The lunchbox in Ryland’s hands jerked, and
even before the black blur flew past his face and down the tunnel,
he knew; even as his legs pumped against his will, sending him past
the table and over that invisible line in futile pursuit, he knew.
Goddamned crippled cat! Ryland’s mind snapped as a clutch of
mechanical fingers took root in the center of his chest.
Pulled off his feet by Grinning Samuel and
out of reality by the numbing terror in his veins, Ryland head
dimly the patter of bullets against Samuel’s back. Goldhammer, like
a double-jointed ballet dancer, pirouetted off the table and drove
a boot into the afterdead’s defunct groin. While his legs
jackknifed through the air, he planted his M4 against Samuel’s
temple and got off a good quarter-second burst of fire before the
zombie punched through his body armor and yanked out a streaming
handful of guts. A spurting, slopping mess that cushioned the
soldier’s fall immediately followed it.
Ryland had been thrown clear of the battle
and crashed into the dirt; having been tossed deeper into the
catacombs he saw Samuel as a hulking silhouette against the lights,
swaying under a barrage of gunfire.

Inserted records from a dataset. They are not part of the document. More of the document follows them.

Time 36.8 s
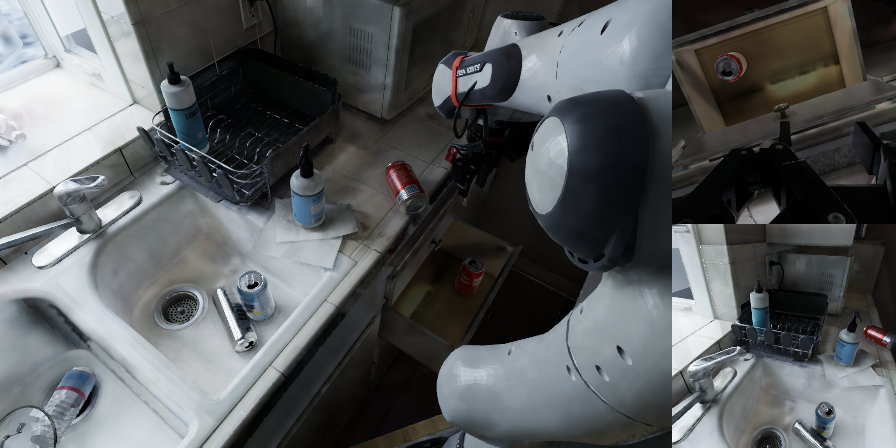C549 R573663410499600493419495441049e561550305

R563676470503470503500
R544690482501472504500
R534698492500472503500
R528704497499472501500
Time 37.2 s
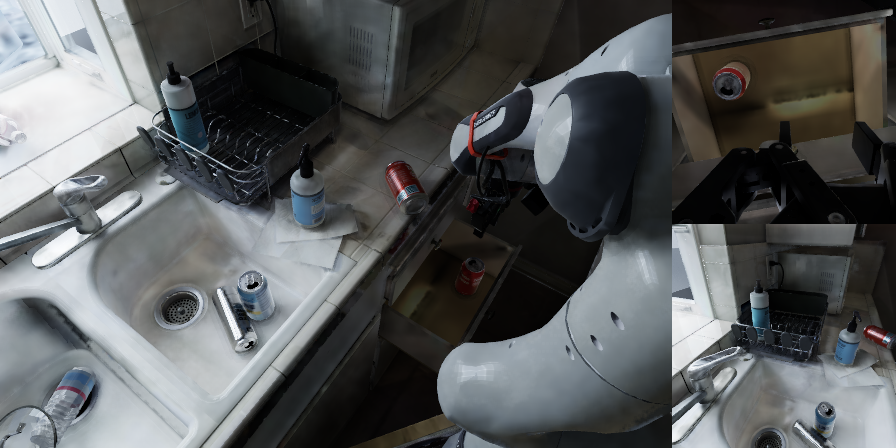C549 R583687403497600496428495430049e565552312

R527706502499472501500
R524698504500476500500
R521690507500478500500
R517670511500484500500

Ryland felt bullets zipping
overhead and pressed his face into the earth, tasting that accursed
dirt which Goldhammer had just died for.
Died... Christ.
The government had accumulated a half-ton of
soil from the parish over the past three decades, and they run a
battery of test, burying bodies and clocking their resurrection,
administering strength, endurance and aptitude tests. What little
intelligence Samuel exhibited was rare in afterdead (except those
who stayed near their Source, of course); they usually came up
sputtering the last of their blood & bile and clamoring for the
nearest warm body, abandoning all higher faculties in the lust for
living flesh. Indeed, such was the case with Sergeant Goldhammer,
who sat up beside the besieged Samuel and fixed his bug-like gaze
on Ryland. His exposed viscera were caked with soil, his back to
the other men—but surely they realized what he’d become...
Goldhammer made a wet noise inside his
helmet. Ryland heard it over the gunfire.
Pawing through his own innards, the dead
soldier came at his former commander. Former as of thirty seconds
ago—yes, he was fresh undead, and there was still some basic
military protocol embedded in that brain of his, wasn’t there, so
Ryland threw his out (wrist broken, he felt) and screamed
“STOP!!”
Goldhammer did, crouching on all fours with a
rope of intestine dragging between his legs. He cocked his head and
was the perfect picture of a sick dog. He was trying to recognize
the word and why it had halted him in his tracks. Ryland could see
the gears turning, like the gears in Grinning Samuel’s jaw, and at
that moment Samuel ripped into the firing squad and the hail of
bullets was reduced to a drizzle. Goldhammer pounced.
Ryland pivoted on his broken wrist with a
blinding snap of pain and caught the other between his glassy
bug-eyes with a bootheel. Goldhammer grunted, batted the leg aside.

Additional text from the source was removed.